Jason Downs, the Gray family’s attorney, said, “We have no information or evidence at this point to indicate that there is a prior pre-existing spinal injury. It’s a rumor.”

It seems more likely that Gray’s injuries began before he was even loaded into the police van, and were further exacerbated during a “rough ride” to the police station.


 

6) Claim: School-aged kids in Baltimore planned a “purge” via social media accounts and were itching for a fight.

After Baltimore police and a crowd of teens clashed near the Mondawmin Mall in northwest Baltimore on Monday afternoon, news reports described the violence as a riot triggered by kids who couldn’t wait to get out of school and begin fighting.

Rebuttal: Parents and teachers say the police are the ones who caused tense but stable conditions to erupt into violence.

When school let out that afternoon, police were in the area equipped with full riot gear. According to eyewitnesses in the Mondawmin neighborhood, the police were stopping buses and forcing riders, including many students who were trying to get home, to disembark.
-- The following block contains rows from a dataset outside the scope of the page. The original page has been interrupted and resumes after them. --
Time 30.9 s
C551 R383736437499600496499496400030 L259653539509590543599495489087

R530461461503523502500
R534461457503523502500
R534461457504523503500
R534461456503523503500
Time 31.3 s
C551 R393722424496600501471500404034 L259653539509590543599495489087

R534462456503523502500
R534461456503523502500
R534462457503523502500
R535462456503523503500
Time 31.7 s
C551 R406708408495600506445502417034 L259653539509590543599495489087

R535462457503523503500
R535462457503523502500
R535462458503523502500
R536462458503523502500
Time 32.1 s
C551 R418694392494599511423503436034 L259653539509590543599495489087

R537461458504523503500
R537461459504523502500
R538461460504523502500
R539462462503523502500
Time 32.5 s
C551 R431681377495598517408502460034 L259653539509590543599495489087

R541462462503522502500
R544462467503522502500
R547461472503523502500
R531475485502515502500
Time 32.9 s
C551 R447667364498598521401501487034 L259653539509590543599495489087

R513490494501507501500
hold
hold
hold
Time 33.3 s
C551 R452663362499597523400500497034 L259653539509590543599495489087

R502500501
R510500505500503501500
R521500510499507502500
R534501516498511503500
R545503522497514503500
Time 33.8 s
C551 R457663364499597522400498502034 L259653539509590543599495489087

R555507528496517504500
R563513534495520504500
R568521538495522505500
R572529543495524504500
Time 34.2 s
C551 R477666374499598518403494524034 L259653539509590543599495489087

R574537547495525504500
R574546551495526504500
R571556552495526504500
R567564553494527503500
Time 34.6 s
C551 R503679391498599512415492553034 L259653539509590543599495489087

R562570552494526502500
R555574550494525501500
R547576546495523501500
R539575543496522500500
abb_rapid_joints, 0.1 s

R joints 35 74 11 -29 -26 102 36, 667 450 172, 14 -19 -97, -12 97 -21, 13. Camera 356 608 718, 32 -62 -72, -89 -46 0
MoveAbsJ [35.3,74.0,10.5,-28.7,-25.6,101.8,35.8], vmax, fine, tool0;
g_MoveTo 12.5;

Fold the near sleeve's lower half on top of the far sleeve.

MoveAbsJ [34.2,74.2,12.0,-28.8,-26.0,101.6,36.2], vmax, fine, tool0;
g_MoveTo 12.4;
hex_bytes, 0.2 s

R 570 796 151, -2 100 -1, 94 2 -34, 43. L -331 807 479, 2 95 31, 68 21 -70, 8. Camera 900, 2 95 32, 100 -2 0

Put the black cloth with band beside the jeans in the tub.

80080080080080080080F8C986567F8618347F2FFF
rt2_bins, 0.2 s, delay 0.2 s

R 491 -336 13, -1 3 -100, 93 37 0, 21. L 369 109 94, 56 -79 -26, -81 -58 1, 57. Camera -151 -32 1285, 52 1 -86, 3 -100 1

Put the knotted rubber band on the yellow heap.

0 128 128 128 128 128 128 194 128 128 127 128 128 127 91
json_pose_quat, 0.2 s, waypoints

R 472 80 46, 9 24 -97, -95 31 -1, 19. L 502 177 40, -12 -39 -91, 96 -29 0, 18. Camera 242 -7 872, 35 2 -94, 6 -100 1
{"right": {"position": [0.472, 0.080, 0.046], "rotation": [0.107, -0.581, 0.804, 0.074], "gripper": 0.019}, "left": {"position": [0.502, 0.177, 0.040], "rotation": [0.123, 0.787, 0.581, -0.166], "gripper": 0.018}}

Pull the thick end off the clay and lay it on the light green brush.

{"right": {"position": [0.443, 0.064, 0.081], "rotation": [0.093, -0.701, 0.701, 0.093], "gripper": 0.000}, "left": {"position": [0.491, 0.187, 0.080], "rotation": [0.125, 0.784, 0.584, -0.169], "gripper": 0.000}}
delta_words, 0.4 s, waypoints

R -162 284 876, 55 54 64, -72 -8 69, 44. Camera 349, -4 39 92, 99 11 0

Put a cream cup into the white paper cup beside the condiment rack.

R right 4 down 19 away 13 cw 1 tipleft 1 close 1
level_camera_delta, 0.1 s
Cops shut down the local subway stop. They also blockaded roads near the Mondawmin Mall and Frederick Douglass High School, which is across the street from the mall, and essentially corralled young people in the area. That is, they did not allow the after-school crowd to disperse.

Meghann Harris, a teacher at a nearby school, described on Facebook what happened:

Police were forcing buses to stop and unload all their passengers. Then, [Frederick Douglass High School] students, in huge herds, were trying to leave on various buses but couldn’t catch any because they were all shut down. No kids were yet around except about 20, who looked like they were waiting for police to do something. The cops, on the other hand, were in full riot gear, marching toward any small social clique of students…It looked as if there were hundreds of cops.

The kids were “standing around in groups of 3-4,” Harris said in a Facebook message to Mother Jones. “They weren’t doing anything. No rock throwing, nothing…The cops started marching toward groups of kids who were just milling about.” (source)

For additional witness accounts, please see Eyewitnesses: The Baltimore Riots Didn’t Start the Way You Think.

Who was actually behind that social media “purge” campaign, anyway? One source says many of the accounts (20 to 50 of them) are linked to those used to spark violence in Ferguson.

****

Prosecutor Mosby announced that the six officers involved in Gray’s death have been charged criminally:


 

Something is rotten in Baltimore, and hopefully the air will be cleared soon.